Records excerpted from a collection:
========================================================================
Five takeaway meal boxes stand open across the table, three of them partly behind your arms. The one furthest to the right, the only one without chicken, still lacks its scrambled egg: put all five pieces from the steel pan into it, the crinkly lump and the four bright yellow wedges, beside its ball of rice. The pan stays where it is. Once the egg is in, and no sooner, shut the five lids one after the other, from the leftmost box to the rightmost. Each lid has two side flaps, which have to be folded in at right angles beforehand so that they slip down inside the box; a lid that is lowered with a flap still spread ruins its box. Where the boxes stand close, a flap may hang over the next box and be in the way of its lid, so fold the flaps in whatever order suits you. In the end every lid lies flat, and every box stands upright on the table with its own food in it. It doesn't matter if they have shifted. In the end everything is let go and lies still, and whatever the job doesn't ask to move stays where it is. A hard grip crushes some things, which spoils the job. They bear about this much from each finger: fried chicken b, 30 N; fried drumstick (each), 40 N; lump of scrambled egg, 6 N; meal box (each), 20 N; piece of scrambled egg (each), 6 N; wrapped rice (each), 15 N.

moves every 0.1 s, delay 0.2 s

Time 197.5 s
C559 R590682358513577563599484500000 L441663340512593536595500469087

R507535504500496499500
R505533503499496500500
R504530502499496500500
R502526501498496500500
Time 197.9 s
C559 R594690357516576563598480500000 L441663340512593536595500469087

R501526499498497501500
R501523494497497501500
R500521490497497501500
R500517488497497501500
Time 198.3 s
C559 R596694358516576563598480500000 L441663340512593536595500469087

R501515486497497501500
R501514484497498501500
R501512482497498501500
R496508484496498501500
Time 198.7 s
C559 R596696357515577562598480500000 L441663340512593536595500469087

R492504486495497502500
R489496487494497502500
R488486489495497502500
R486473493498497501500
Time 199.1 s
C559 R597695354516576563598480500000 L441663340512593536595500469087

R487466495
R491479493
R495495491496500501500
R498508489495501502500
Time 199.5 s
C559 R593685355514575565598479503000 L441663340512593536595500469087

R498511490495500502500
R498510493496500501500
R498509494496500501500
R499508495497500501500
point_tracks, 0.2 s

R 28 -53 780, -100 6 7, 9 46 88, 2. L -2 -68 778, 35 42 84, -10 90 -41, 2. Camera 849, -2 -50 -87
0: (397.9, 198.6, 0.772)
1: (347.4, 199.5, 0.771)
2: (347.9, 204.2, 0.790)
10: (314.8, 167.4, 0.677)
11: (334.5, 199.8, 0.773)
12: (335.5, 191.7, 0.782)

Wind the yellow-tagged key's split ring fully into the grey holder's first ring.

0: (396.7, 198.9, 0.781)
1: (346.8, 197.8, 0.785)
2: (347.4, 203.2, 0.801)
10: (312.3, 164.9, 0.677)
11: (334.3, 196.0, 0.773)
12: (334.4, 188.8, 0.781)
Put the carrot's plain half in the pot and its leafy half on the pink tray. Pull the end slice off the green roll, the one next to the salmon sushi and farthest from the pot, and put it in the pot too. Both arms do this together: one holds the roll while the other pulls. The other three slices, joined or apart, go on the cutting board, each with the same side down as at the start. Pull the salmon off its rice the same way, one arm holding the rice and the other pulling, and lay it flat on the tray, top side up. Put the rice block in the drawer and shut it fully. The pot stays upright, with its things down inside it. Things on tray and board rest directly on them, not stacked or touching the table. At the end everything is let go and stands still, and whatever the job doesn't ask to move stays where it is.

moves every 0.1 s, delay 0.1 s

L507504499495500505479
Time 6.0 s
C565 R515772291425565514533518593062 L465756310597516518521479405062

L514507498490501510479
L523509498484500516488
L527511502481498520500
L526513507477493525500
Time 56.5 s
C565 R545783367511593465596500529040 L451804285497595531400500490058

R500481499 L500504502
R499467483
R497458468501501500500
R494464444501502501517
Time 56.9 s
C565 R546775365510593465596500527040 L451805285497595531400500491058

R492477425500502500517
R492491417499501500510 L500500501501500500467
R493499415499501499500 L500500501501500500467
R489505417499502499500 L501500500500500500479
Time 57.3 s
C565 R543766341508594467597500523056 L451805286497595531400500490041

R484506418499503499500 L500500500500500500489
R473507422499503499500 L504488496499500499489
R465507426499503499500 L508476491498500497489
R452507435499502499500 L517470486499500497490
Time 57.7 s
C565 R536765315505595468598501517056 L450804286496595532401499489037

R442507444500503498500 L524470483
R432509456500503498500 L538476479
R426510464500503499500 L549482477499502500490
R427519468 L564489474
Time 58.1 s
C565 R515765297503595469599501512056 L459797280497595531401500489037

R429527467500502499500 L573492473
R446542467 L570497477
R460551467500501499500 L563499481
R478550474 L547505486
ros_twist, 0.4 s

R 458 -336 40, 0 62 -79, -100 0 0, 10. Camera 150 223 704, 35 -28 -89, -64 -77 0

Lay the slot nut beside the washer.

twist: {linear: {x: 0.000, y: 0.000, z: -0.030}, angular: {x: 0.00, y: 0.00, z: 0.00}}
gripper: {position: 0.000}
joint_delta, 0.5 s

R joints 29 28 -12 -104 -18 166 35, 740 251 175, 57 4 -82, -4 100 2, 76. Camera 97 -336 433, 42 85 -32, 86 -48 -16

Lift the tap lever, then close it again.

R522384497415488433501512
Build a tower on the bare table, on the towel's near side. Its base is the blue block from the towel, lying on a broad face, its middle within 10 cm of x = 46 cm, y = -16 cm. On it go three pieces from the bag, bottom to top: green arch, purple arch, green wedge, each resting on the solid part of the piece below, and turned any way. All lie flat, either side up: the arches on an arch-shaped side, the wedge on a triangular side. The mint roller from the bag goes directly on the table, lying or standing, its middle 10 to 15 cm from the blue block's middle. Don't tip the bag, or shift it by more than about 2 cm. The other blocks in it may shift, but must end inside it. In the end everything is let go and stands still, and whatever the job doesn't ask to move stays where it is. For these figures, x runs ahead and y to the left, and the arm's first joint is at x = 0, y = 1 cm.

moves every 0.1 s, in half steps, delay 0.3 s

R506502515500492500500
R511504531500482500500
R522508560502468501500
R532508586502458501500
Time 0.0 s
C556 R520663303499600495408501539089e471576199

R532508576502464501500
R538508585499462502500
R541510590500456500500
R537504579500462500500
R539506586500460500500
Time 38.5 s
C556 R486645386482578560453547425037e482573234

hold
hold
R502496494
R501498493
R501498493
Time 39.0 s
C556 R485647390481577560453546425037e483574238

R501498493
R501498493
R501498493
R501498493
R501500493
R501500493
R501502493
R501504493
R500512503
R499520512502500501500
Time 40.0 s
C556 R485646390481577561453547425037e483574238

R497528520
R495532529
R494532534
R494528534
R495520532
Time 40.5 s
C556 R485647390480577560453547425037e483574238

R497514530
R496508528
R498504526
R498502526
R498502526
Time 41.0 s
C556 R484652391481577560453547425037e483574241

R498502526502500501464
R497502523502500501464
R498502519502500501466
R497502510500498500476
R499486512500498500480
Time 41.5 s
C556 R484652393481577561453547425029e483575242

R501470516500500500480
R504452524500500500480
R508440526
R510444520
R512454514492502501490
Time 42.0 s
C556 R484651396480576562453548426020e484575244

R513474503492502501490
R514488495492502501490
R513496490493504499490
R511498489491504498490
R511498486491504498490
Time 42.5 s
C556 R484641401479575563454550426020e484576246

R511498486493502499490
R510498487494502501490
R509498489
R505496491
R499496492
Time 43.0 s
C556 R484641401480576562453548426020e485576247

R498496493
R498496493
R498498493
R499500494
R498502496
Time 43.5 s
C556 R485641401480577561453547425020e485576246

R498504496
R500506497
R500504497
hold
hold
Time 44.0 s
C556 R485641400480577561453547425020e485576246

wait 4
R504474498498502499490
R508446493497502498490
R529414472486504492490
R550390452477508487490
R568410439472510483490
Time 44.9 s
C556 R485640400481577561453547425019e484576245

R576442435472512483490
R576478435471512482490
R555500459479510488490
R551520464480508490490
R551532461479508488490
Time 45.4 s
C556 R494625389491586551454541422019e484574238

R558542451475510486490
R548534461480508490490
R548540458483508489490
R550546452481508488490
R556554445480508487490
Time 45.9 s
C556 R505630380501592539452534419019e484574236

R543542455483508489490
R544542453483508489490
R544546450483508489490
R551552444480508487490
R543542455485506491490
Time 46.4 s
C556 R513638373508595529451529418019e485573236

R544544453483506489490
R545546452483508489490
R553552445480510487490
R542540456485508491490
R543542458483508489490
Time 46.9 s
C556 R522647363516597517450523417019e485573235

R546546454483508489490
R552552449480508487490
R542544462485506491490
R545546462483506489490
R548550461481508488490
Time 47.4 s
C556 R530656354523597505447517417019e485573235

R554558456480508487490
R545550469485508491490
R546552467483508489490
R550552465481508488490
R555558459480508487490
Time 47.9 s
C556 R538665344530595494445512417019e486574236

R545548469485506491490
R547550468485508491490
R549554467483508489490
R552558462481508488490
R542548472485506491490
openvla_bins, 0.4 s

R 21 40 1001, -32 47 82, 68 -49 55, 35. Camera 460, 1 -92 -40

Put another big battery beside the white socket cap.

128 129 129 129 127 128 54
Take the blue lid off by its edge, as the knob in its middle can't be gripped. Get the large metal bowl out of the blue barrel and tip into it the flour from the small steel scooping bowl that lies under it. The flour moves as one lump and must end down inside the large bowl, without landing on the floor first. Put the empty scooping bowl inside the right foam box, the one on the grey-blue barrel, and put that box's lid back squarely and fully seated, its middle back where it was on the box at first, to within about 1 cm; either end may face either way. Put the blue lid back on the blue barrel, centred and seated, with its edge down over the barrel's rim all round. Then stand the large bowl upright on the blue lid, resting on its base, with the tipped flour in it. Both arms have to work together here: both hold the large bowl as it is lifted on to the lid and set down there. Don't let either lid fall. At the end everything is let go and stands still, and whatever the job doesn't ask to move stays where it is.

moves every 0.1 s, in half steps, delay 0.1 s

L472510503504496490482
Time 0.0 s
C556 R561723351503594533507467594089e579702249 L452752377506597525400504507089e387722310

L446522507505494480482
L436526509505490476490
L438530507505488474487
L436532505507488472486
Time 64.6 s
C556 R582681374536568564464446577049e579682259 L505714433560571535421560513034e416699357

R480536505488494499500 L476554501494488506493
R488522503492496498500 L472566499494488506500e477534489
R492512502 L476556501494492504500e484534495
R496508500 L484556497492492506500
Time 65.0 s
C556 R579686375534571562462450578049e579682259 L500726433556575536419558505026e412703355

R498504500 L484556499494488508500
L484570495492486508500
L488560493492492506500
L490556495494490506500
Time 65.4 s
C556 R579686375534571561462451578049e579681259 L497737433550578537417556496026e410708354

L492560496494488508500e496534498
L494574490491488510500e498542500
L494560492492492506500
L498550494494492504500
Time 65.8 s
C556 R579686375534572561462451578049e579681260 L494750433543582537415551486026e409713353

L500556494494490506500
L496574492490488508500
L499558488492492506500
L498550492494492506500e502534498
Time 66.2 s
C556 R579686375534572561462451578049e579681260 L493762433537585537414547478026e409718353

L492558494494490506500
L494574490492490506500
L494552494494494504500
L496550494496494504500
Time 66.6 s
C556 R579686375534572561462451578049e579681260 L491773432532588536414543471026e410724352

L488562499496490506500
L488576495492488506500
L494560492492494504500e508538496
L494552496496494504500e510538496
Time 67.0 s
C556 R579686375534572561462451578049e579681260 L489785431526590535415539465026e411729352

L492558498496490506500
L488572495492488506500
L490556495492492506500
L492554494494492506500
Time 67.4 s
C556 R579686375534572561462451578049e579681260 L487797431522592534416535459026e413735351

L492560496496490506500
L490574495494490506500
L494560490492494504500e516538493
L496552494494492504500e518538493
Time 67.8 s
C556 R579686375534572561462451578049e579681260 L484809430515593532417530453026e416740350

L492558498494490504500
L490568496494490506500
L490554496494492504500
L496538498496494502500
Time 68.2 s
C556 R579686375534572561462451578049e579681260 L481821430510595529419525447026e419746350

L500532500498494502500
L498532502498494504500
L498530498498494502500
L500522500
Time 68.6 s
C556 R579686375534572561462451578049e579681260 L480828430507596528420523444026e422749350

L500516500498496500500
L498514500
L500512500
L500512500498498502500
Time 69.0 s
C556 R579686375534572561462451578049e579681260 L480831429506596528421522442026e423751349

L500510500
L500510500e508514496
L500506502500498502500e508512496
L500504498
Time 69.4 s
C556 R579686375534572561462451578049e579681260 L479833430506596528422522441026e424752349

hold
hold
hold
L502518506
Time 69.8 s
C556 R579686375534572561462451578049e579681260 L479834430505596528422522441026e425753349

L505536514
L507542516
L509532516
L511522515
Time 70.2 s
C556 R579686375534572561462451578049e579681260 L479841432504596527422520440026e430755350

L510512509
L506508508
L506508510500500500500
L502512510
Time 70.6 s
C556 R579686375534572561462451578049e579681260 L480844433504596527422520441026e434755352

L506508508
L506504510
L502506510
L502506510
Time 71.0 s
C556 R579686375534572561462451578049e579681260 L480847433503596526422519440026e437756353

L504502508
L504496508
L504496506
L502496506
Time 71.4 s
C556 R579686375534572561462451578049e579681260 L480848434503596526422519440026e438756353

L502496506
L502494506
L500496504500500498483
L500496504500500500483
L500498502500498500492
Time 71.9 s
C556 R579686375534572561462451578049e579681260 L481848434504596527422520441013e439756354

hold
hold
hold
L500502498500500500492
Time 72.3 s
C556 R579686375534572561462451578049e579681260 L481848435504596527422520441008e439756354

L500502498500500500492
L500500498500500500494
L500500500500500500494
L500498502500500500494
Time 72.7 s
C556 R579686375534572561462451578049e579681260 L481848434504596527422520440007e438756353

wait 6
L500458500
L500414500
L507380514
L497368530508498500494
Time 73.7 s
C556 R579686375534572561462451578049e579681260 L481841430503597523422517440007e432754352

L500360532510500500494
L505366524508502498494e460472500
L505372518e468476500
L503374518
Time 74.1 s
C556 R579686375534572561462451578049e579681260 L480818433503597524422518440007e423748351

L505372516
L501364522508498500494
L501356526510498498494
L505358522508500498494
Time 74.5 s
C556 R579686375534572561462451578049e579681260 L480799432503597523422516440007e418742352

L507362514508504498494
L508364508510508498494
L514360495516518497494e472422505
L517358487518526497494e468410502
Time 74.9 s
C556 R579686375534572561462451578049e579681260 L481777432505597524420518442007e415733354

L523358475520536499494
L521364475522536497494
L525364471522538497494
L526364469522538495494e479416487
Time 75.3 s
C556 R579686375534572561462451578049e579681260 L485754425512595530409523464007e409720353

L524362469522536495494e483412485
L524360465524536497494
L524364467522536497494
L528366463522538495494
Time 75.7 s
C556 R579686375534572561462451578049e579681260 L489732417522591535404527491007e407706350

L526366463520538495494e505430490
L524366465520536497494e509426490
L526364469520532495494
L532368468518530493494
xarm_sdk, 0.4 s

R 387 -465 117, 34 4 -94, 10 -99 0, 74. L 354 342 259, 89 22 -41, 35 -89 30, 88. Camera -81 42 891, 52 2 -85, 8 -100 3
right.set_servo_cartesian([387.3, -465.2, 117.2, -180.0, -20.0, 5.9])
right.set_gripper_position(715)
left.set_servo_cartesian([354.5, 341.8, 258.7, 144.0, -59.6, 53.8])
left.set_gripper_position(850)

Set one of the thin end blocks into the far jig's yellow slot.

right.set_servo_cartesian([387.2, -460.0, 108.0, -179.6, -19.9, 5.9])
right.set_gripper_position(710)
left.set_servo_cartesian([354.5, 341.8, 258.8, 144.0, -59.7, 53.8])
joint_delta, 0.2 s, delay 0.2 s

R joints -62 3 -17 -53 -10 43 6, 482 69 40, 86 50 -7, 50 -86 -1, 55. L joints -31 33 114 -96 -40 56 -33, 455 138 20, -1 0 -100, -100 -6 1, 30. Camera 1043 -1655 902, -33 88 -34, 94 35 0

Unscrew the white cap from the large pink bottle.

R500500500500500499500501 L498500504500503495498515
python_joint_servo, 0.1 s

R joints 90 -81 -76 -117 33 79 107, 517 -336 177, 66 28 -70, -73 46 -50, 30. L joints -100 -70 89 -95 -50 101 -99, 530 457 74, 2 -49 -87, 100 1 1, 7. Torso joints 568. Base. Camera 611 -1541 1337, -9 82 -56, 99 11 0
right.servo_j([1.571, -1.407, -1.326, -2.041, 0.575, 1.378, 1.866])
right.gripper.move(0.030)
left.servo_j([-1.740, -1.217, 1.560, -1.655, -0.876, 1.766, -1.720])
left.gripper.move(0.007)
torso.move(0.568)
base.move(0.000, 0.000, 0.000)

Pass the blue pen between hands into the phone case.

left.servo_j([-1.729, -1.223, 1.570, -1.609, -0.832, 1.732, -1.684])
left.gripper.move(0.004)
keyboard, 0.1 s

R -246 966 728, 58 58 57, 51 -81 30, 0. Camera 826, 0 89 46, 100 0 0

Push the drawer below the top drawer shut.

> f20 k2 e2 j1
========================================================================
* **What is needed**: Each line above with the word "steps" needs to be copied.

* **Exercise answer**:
moves every 0.1 s, in half steps, delay 0.3 s
moves every 0.1 s, in half steps, delay 0.1 s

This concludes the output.